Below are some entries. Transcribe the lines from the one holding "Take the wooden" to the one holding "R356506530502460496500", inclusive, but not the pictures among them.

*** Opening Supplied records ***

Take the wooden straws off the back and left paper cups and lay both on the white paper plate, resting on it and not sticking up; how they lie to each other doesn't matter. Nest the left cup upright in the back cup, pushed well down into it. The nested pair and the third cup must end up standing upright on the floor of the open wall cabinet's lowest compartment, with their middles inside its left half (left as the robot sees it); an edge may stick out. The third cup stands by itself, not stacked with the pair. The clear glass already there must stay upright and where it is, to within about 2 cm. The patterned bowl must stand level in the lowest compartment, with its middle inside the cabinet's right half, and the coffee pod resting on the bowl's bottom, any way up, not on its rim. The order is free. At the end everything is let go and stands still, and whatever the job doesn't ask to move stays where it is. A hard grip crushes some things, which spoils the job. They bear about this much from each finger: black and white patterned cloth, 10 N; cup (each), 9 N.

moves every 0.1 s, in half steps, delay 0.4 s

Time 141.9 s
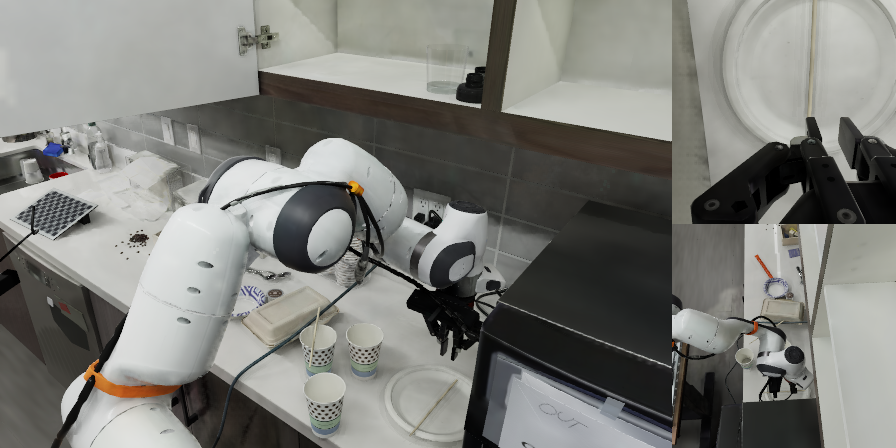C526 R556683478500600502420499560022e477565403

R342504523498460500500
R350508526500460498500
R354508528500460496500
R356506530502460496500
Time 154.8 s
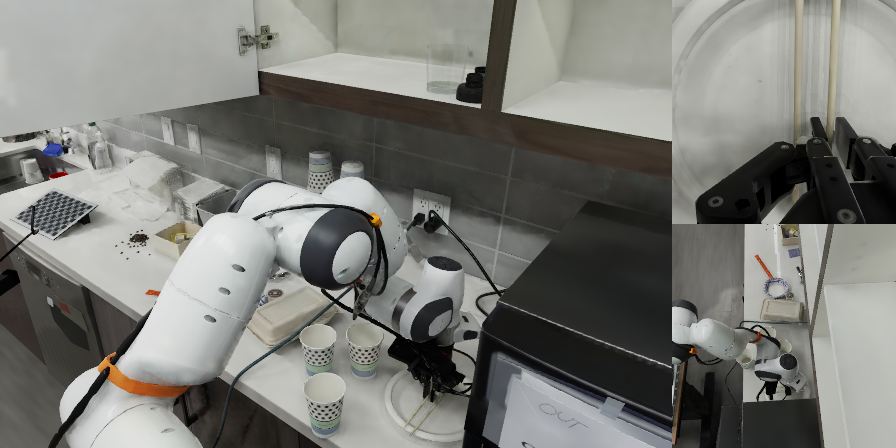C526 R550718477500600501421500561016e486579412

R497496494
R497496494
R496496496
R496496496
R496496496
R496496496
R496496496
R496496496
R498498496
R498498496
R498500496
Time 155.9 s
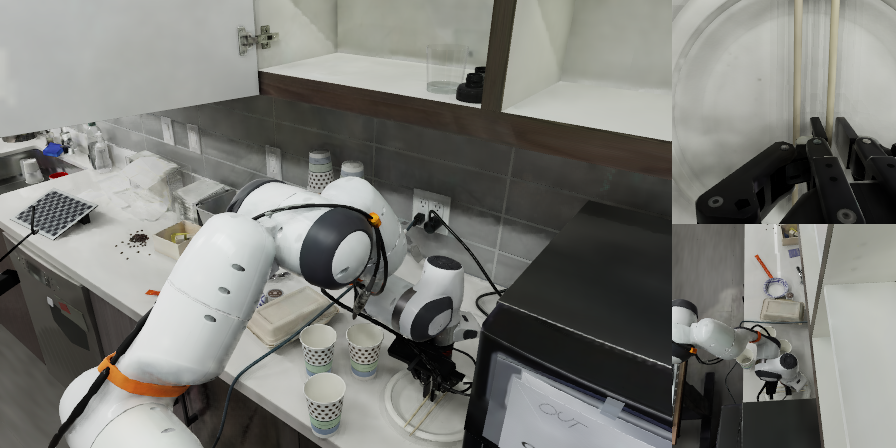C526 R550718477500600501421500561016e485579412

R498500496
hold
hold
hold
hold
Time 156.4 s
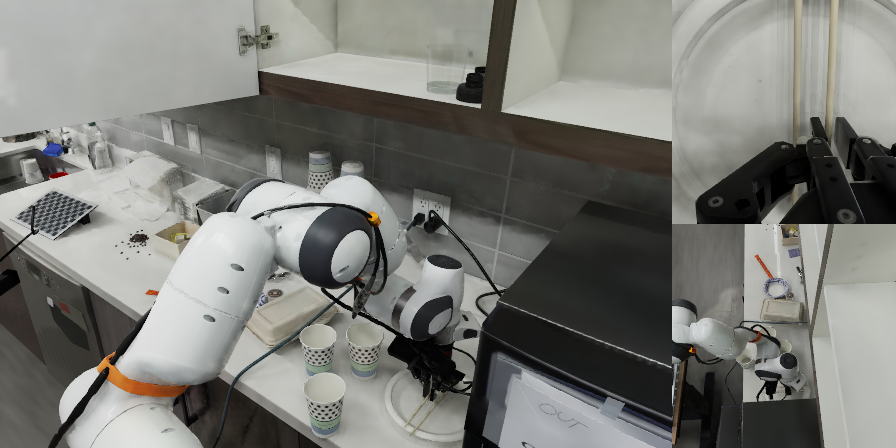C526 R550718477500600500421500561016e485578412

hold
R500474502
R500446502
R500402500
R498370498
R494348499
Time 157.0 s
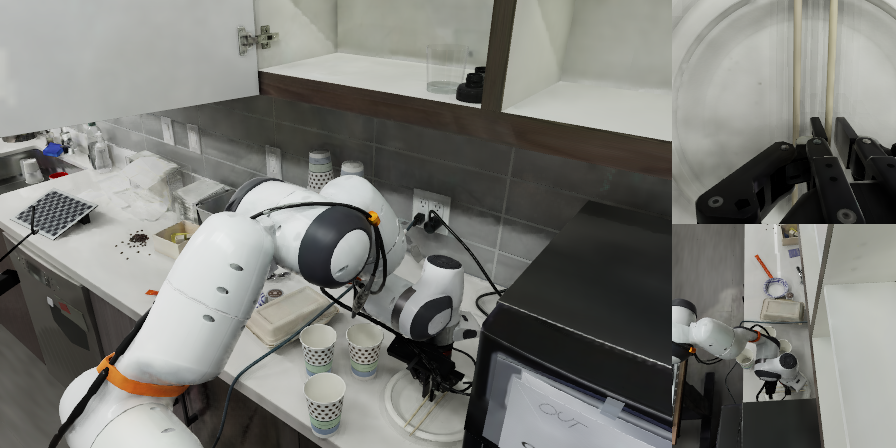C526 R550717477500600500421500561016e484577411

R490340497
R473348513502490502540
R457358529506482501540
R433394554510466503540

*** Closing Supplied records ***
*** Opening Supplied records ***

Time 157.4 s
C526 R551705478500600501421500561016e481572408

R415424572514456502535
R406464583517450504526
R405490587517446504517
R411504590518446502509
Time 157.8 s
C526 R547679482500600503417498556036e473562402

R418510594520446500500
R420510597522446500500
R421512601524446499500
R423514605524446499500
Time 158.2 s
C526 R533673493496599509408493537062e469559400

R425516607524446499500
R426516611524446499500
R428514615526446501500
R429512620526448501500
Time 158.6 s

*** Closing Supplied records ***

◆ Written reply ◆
Take the wooden straws off the back and left paper cups and lay both on the white paper plate, resting on it and not sticking up; how they lie to each other doesn't matter. Nest the left cup upright in the back cup, pushed well down into it. The nested pair and the third cup must end up standing upright on the floor of the open wall cabinet's lowest compartment, with their middles inside its left half (left as the robot sees it); an edge may stick out. The third cup stands by itself, not stacked with the pair. The clear glass already there must stay upright and where it is, to within about 2 cm. The patterned bowl must stand level in the lowest compartment, with its middle inside the cabinet's right half, and the coffee pod resting on the bowl's bottom, any way up, not on its rim. The order is free. At the end everything is let go and stands still, and whatever the job doesn't ask to move stays where it is. A hard grip crushes some things, which spoils the job. They bear about this much from each finger: black and white patterned cloth, 10 N; cup (each), 9 N.

moves every 0.1 s, in half steps, delay 0.4 s

Time 141.9 s
C526 R556683478500600502420499560022e477565403

R342504523498460500500
R350508526500460498500
R354508528500460496500
R356506530502460496500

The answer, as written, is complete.